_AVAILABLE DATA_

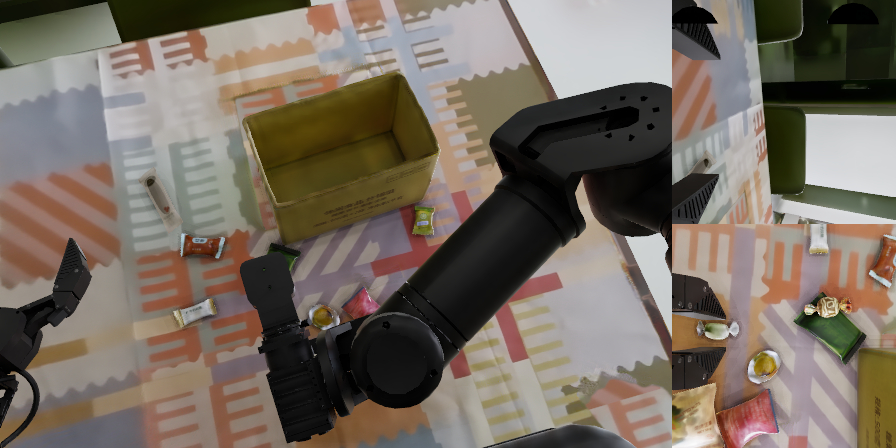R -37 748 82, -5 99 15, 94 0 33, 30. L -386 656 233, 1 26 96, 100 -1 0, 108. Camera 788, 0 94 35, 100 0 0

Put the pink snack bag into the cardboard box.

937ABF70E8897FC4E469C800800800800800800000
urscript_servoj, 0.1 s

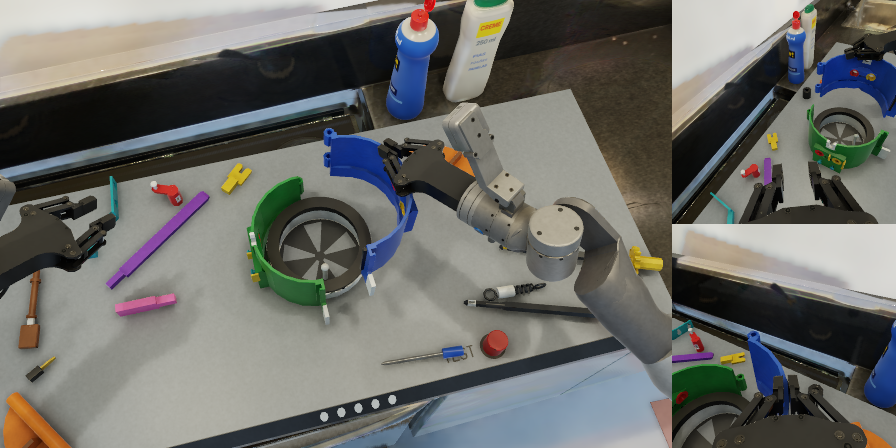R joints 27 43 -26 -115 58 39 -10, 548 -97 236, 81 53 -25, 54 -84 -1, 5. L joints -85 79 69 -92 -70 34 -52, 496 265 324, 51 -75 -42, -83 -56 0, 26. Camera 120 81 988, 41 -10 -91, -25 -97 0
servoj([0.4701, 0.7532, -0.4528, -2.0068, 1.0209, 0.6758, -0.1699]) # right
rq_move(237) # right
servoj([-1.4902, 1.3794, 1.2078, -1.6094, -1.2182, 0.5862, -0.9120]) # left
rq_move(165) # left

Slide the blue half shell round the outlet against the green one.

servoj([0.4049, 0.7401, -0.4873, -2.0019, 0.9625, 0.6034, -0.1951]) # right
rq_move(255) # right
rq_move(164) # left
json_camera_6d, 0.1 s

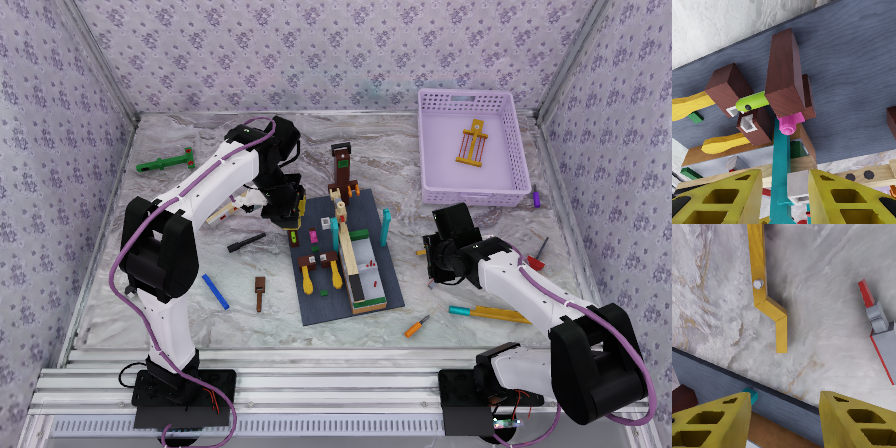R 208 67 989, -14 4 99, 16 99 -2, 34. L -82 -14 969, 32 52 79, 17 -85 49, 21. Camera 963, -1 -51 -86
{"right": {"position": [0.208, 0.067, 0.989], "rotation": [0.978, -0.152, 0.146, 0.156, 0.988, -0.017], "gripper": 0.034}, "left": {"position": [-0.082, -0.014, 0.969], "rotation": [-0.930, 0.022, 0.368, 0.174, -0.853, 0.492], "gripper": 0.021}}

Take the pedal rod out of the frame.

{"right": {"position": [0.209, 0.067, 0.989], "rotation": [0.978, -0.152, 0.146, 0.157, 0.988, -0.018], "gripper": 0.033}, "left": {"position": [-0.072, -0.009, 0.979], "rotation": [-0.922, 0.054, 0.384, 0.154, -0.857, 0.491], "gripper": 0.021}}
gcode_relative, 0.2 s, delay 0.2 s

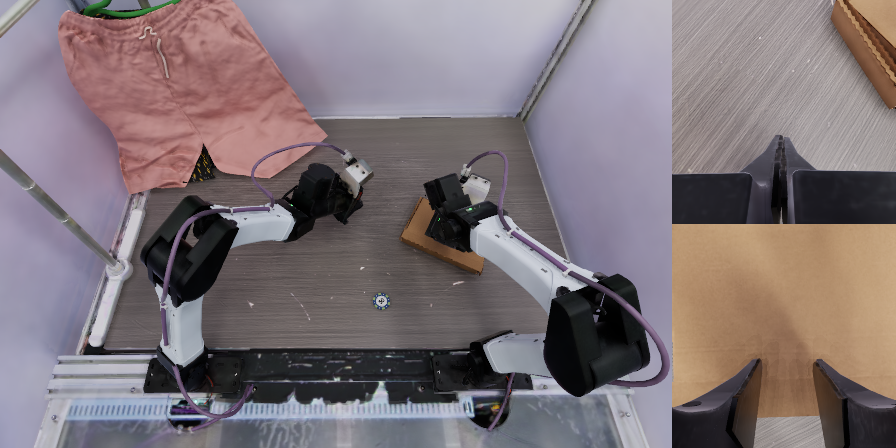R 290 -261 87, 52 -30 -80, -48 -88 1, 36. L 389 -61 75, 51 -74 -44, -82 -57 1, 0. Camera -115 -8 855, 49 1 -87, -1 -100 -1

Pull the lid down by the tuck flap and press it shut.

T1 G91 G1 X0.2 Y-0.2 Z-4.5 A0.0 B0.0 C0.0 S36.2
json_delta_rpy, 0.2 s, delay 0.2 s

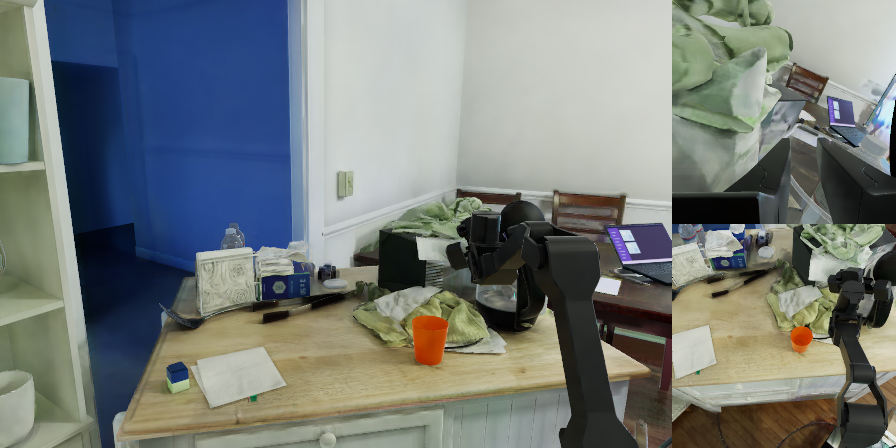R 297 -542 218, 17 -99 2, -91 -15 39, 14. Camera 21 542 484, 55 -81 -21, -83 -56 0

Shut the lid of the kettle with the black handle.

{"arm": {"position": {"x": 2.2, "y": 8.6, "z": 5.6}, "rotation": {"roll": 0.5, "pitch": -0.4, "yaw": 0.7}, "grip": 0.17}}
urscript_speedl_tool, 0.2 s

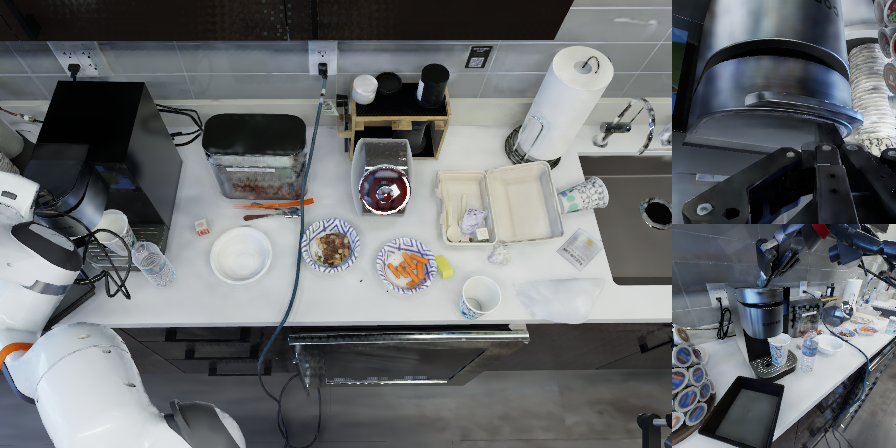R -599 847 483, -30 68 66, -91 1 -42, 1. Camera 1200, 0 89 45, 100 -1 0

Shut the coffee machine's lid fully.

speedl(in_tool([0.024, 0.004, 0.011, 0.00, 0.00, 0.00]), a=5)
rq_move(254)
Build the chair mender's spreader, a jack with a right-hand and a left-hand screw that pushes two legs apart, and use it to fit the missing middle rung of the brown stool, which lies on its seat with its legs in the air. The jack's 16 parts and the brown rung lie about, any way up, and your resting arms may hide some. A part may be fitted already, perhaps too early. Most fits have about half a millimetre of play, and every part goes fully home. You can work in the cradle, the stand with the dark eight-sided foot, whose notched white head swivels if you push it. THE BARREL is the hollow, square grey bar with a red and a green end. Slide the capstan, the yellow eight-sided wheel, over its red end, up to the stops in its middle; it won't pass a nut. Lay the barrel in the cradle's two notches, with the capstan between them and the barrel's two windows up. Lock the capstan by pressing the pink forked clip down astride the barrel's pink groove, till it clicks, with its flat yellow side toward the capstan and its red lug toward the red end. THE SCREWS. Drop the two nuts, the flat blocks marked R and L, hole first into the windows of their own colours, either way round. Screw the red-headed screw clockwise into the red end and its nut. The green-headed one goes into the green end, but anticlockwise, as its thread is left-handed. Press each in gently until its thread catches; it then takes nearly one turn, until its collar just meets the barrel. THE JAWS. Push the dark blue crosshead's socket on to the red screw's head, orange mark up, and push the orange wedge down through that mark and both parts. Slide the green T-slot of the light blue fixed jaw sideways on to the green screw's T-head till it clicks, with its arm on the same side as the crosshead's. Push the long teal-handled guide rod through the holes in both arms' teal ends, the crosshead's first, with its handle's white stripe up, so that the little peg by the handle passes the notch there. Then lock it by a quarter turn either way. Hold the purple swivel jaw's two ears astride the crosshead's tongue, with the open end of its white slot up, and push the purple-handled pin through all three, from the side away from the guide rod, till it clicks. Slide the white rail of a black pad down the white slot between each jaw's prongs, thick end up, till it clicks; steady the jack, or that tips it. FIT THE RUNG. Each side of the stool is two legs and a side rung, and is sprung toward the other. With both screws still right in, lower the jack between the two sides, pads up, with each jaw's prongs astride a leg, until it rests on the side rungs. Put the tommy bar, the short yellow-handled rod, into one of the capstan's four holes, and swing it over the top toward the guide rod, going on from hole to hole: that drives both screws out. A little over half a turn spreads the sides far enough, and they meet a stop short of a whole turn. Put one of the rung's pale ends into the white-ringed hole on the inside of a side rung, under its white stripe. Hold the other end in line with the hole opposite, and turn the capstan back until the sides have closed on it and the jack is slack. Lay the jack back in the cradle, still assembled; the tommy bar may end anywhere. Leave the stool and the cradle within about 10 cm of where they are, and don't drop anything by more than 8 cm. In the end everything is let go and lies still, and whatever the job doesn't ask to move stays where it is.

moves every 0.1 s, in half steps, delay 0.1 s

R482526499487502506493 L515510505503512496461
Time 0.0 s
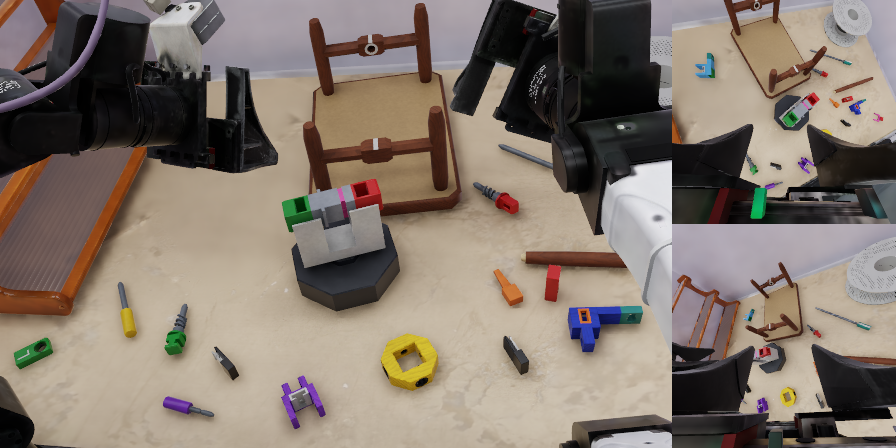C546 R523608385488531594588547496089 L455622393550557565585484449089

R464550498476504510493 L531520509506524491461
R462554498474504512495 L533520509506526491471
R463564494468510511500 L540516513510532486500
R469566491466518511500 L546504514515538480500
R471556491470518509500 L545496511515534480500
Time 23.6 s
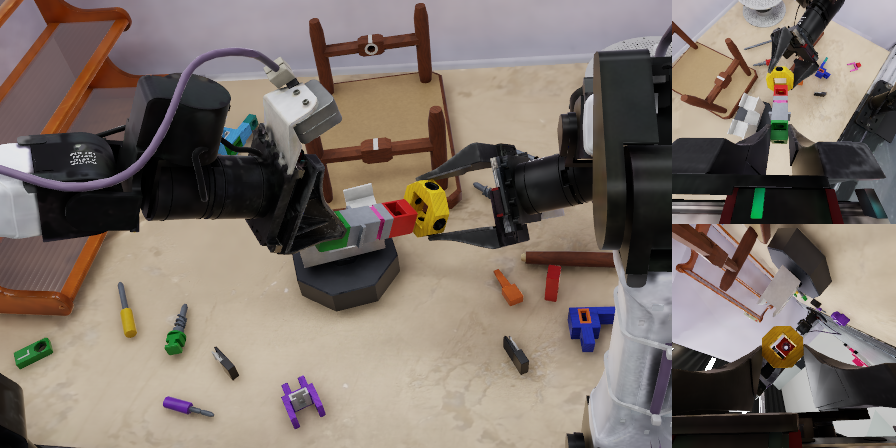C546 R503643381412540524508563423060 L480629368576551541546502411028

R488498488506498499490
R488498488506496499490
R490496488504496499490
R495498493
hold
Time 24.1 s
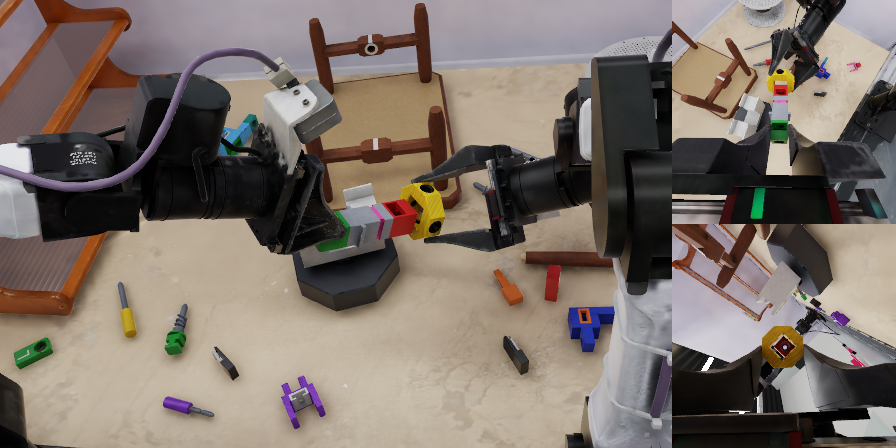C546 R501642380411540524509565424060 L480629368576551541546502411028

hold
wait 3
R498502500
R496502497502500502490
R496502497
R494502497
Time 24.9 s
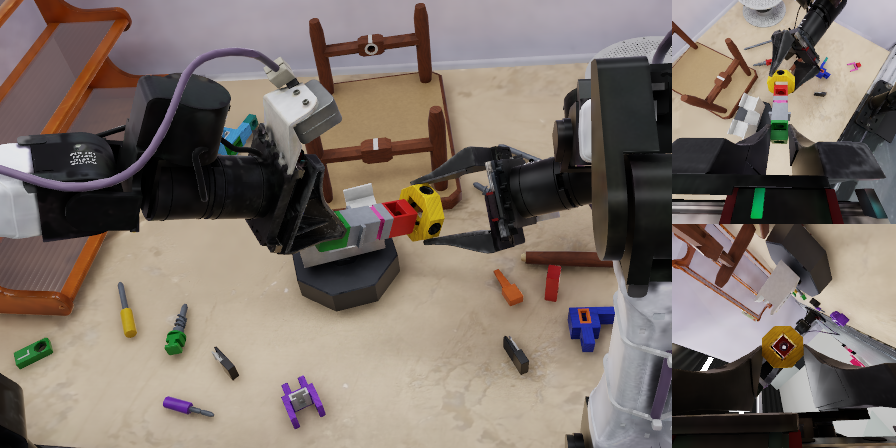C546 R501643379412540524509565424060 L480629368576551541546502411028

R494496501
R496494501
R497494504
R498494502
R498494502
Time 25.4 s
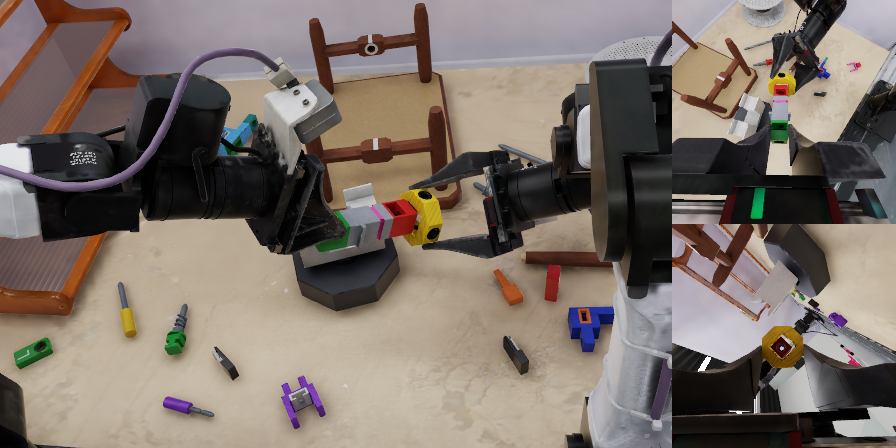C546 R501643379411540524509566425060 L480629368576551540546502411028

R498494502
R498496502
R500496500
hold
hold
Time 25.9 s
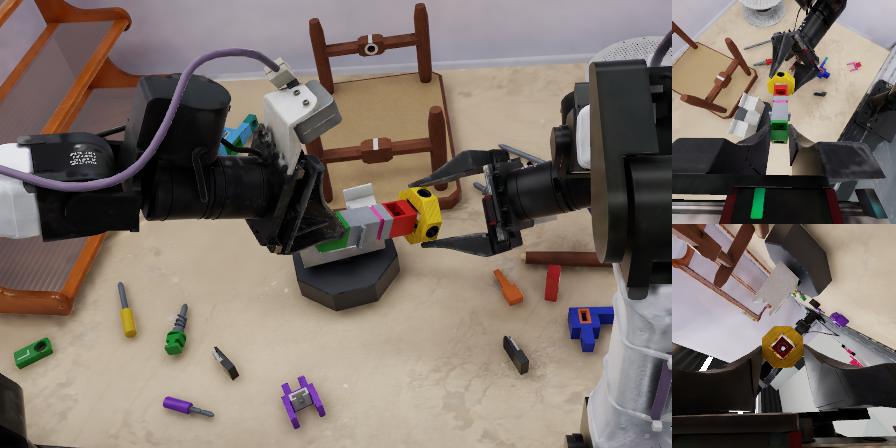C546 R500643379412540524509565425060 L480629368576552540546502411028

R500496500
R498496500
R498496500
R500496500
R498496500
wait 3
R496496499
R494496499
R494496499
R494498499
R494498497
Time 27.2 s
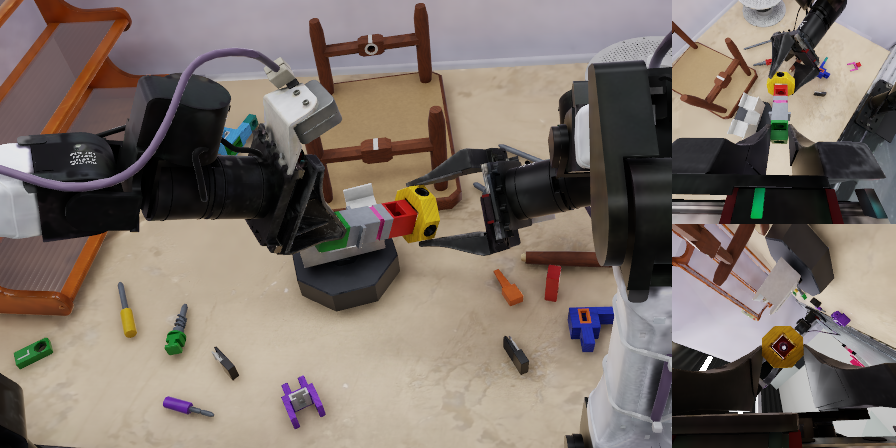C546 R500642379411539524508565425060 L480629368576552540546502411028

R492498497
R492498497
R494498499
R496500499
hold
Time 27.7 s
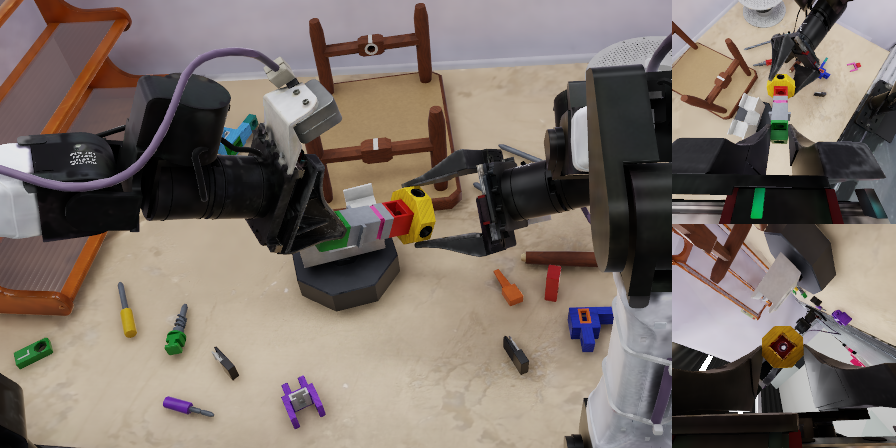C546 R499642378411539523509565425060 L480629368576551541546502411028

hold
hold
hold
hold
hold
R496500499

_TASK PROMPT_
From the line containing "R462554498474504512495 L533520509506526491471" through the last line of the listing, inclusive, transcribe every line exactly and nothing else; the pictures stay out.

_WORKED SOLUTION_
R462554498474504512495 L533520509506526491471
R463564494468510511500 L540516513510532486500
R469566491466518511500 L546504514515538480500
R471556491470518509500 L545496511515534480500
Time 23.6 s
C546 R503643381412540524508563423060 L480629368576551541546502411028

R488498488506498499490
R488498488506496499490
R490496488504496499490
R495498493
hold
Time 24.1 s
C546 R501642380411540524509565424060 L480629368576551541546502411028

hold
wait 3
R498502500
R496502497502500502490
R496502497
R494502497
Time 24.9 s
C546 R501643379412540524509565424060 L480629368576551541546502411028

R494496501
R496494501
R497494504
R498494502
R498494502
Time 25.4 s
C546 R501643379411540524509566425060 L480629368576551540546502411028

R498494502
R498496502
R500496500
hold
hold
Time 25.9 s
C546 R500643379412540524509565425060 L480629368576552540546502411028

R500496500
R498496500
R498496500
R500496500
R498496500
wait 3
R496496499
R494496499
R494496499
R494498499
R494498497
Time 27.2 s
C546 R500642379411539524508565425060 L480629368576552540546502411028

R492498497
R492498497
R494498499
R496500499
hold
Time 27.7 s
C546 R499642378411539523509565425060 L480629368576551541546502411028

hold
hold
hold
hold
hold
R496500499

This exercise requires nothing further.